Ultramarathon held in Utah and Idaho

The Bear 100 Mile Endurance Run is a 100 mile ultramarathon that traverses the Wasatch and Bear River Ranges west of Bear Lake, from Logan, Utah to Fish Haven, Idaho. With 21,986 ft of climb and an average elevation of 7700 ft, it is a difficult, mountainous race.

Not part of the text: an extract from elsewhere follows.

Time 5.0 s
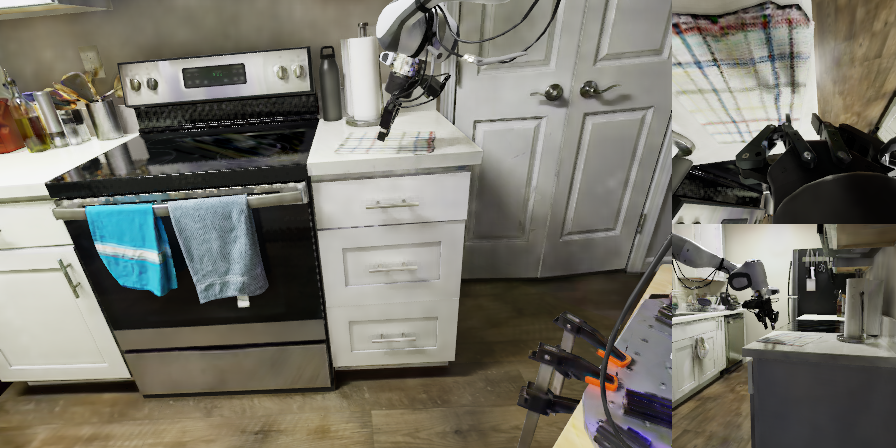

First held in 1999, the run is held on the Friday and Saturday before the last full weekend in September. This normally augurs warm fall days and cool nights in spectacular fall color, hence the run's motto "36 Hours of Indian Summer." In 2006, an unprecedented series of snow storms forced a change to an alternate course 36 hours before the start of the run.

==Rocky Mountain Slam==
The Bear 100 is part of the "Rocky Mountain Slam," which a runner completes if s/he finishes the Hardrock 100 plus three of four other races in the Rocky Mountains: Leadville Trail 100, the Bear 100 Mile Endurance Run, the Bighorn 100, or the Wasatch Front 100 Mile Endurance Run. The award is presented at and hosted by the Bear 100 Mile Endurance Run, as this is the final run in the series.

==Course records==
Zachary Garner set the men's course record of 17:11:51 in 2023. Kaci Lickteig set the women's course record of 20:27:57 in 2016.